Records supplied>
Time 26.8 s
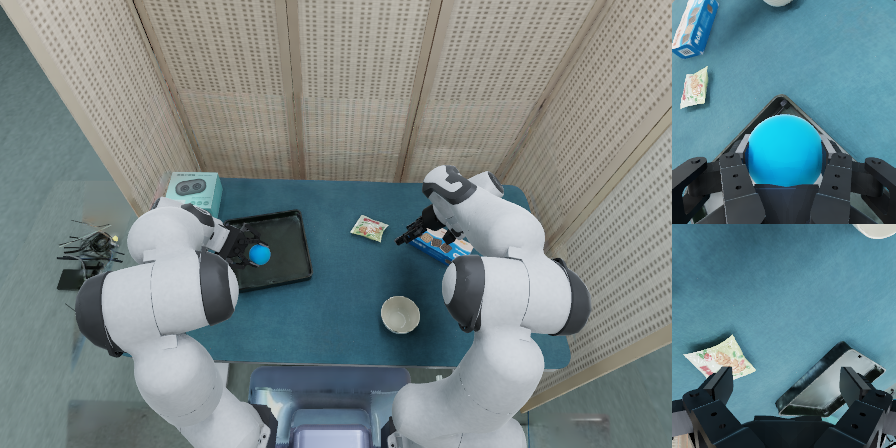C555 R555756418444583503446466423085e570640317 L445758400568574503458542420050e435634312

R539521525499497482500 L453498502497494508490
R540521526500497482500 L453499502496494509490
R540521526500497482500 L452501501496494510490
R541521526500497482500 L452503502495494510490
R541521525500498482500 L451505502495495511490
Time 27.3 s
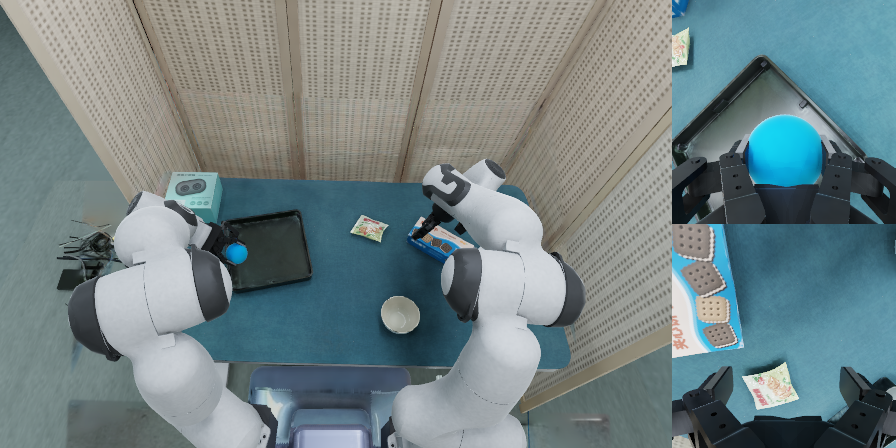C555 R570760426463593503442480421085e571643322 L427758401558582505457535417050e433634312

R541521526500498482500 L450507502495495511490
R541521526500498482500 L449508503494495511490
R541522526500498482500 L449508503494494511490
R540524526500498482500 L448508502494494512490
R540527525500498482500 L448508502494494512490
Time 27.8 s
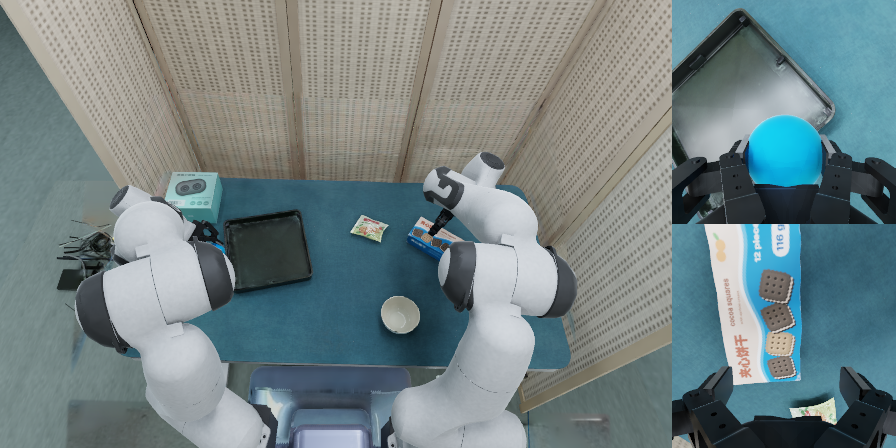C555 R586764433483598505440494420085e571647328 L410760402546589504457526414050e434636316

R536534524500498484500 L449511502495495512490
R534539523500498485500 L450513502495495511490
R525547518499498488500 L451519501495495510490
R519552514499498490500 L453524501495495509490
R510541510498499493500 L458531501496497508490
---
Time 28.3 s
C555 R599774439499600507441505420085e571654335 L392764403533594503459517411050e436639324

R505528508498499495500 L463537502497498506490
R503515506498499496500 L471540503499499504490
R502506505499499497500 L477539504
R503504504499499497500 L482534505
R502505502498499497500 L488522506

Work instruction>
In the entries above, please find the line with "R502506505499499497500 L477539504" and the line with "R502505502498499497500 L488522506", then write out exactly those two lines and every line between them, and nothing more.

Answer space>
R502506505499499497500 L477539504
R503504504499499497500 L482534505
R502505502498499497500 L488522506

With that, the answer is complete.